4) Removal of all case records reported from Federal (Veteran Affairs [VA] and Department of Defense [DoD]) facilities.
Rationale: The American College of Surgeons has a unique BAA with the VA that restricts release of individual patient information, de-identified or otherwise.
5) Limiting adult files to patients who were 18 years old or older at diagnosis (18-90+).
6) Added precautions have been taken to ensure de-identification of hospitals and patients for any PUF file that contains pediatric diagnoses (<39). Identifying data items of facility location and facility type are unavailable.

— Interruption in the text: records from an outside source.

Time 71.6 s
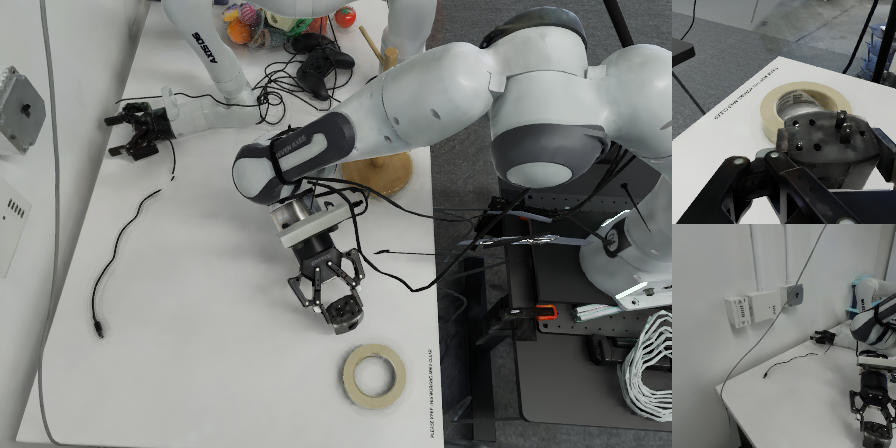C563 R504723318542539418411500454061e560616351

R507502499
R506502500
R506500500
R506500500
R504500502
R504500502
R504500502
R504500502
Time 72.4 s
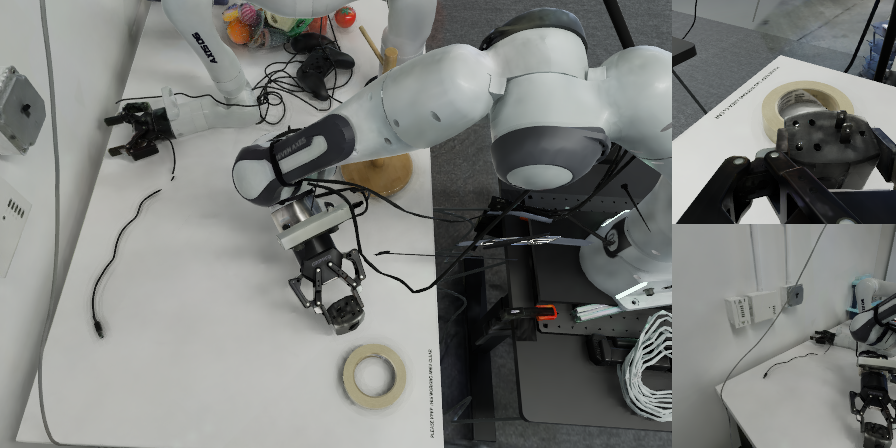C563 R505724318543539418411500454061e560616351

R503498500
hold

Rationale: Cancer is rare among children, and these actions will protect individual identification information.
7) Removal from distributed PUFs all case records reported from Freestanding and Hospital Associate accredited cancer programs.
Rationale: These are a small set of programs that report fewer than 100 cases annually to the NCDB and are typically reported as “unknown” or “other” type of facility and are frequently excluded from analyses.

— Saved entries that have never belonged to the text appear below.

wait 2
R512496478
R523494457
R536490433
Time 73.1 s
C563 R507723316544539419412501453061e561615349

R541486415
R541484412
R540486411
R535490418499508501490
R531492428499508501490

Impact: Collectively, these facilities report approximately 3,000 cases annually to the NCDB.
8) Removal from distributed PUFs all case records reported from accredited programs located in Puerto Rico.
Rationale: With the removal of Federal facilities from the PUF, the remaining accredited program located in Puerto Rico is uniquely exposed due to patient case mix considerations.
9) Collapse NCI centers into the same category of CoC-accredited programs as Teaching/Research hospitals in distributed PUFs.
Rationale: The potential to re-identify any a patient among NCD designated comprehensive cancer centers is high. Combining these centers with other Teaching/Research hospitals represents a reasonable precaution.
10) Provide unique facility and case identifiers in the PUFs.
Rationale: The NCDB collects and maintains reported case records using a combination of facility identification numbers and unique administrative codes maintained at the local reporting registry. The facility identification numbers and the cancer programs to which they correspond are in the public domain and can be accessed on the CoC web site. In order to allow investigators to identify separate reporting facilities and patients, unique identification numbers will be randomly assigned to each reporting facility and to each case record included in the PUF. A cross-walk to the NCDB analytic files for both the facility and patient level identification numbers will be retained by the CoC in order to facilitate any technical support or data review/reconciliation actions that may be required.
11) Require that a data-use agreement be signed by the principle investigator prior to downloading the PUF. The PUF is the property of the American College of Surgeons. Principle Investigators may not copy or distribute provided data files, or profit from the sale or use of the data.
Rationale: The responsibility for protecting the data rests with the principle investigator. Therefore, assurances which specify that no attempt will be made, through direct or indirect means, to identify patients, hospitals, or providers using the data provided through the NCDB PUFs rests with the principle investigator, who holds the accountability for protection.
Removal of specific, patient-identifiable data or case records reported from specific types of cancer programs from distributed PUFs will not deleteriously affect analyses by investigators using the PUF data files derived from the NCDB.